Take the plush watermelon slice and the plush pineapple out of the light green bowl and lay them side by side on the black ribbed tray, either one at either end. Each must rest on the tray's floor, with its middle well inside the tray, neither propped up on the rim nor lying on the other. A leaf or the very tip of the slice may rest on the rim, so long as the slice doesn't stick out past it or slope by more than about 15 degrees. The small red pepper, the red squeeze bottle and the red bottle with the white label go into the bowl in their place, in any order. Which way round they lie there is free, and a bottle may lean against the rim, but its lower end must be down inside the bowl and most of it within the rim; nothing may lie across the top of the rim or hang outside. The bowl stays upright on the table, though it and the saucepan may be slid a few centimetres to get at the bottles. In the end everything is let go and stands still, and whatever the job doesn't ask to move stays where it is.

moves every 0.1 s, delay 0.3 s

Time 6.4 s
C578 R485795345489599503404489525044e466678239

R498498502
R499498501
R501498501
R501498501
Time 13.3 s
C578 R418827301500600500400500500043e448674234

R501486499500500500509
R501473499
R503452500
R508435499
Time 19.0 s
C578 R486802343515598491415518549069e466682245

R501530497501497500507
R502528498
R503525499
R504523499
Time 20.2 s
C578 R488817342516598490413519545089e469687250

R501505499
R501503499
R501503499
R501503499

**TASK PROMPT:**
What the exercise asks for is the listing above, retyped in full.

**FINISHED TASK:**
Take the plush watermelon slice and the plush pineapple out of the light green bowl and lay them side by side on the black ribbed tray, either one at either end. Each must rest on the tray's floor, with its middle well inside the tray, neither propped up on the rim nor lying on the other. A leaf or the very tip of the slice may rest on the rim, so long as the slice doesn't stick out past it or slope by more than about 15 degrees. The small red pepper, the red squeeze bottle and the red bottle with the white label go into the bowl in their place, in any order. Which way round they lie there is free, and a bottle may lean against the rim, but its lower end must be down inside the bowl and most of it within the rim; nothing may lie across the top of the rim or hang outside. The bowl stays upright on the table, though it and the saucepan may be slid a few centimetres to get at the bottles. In the end everything is let go and stands still, and whatever the job doesn't ask to move stays where it is.

moves every 0.1 s, delay 0.3 s

Time 6.4 s
C578 R485795345489599503404489525044e466678239

R498498502
R499498501
R501498501
R501498501
Time 13.3 s
C578 R418827301500600500400500500043e448674234

R501486499500500500509
R501473499
R503452500
R508435499
Time 19.0 s
C578 R486802343515598491415518549069e466682245

R501530497501497500507
R502528498
R503525499
R504523499
Time 20.2 s
C578 R488817342516598490413519545089e469687250

R501505499
R501503499
R501503499
R501503499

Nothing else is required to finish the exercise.